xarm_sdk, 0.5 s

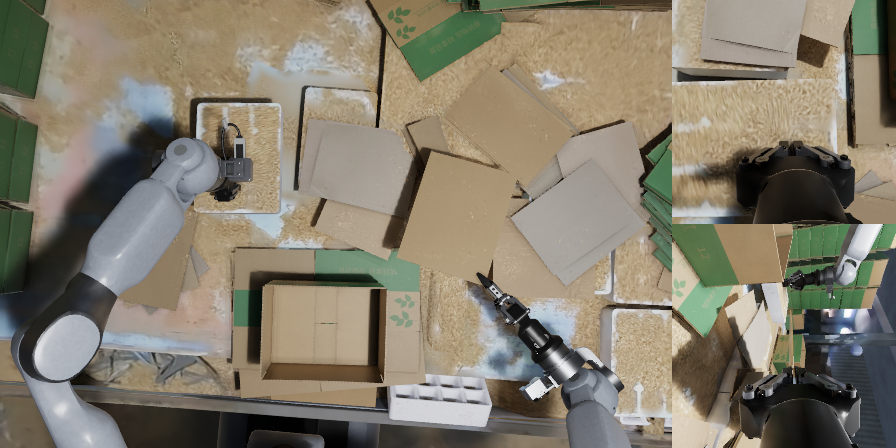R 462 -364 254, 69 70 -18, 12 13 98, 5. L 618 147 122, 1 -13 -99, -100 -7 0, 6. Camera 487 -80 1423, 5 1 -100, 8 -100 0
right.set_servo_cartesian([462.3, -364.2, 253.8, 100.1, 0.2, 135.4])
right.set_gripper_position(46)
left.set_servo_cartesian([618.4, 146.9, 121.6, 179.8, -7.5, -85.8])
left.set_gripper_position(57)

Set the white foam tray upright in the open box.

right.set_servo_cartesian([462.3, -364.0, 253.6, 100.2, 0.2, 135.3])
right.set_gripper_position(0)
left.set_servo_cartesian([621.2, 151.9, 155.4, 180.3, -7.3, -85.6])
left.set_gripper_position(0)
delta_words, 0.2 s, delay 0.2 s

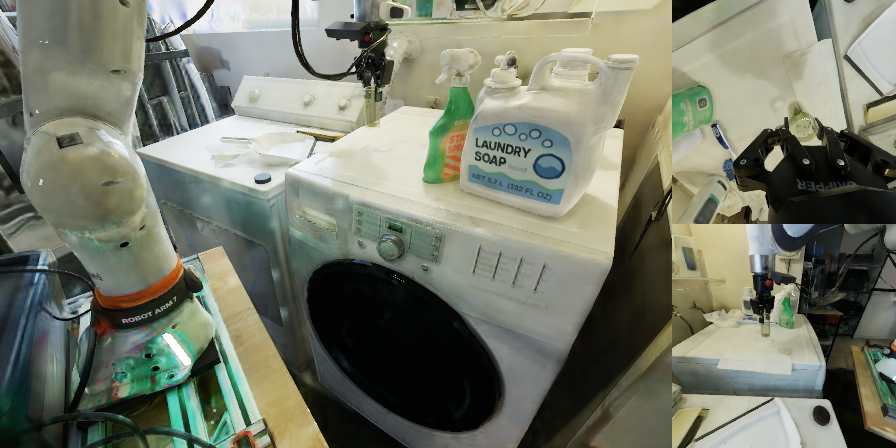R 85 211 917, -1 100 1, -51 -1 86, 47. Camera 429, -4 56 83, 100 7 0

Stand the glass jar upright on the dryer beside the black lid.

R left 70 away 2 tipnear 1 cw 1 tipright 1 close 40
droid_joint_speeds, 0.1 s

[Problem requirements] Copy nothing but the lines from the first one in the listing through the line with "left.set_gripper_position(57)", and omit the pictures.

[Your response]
xarm_sdk, 0.5 s

R 462 -364 254, 69 70 -18, 12 13 98, 5. L 618 147 122, 1 -13 -99, -100 -7 0, 6. Camera 487 -80 1423, 5 1 -100, 8 -100 0
right.set_servo_cartesian([462.3, -364.2, 253.8, 100.1, 0.2, 135.4])
right.set_gripper_position(46)
left.set_servo_cartesian([618.4, 146.9, 121.6, 179.8, -7.5, -85.8])
left.set_gripper_position(57)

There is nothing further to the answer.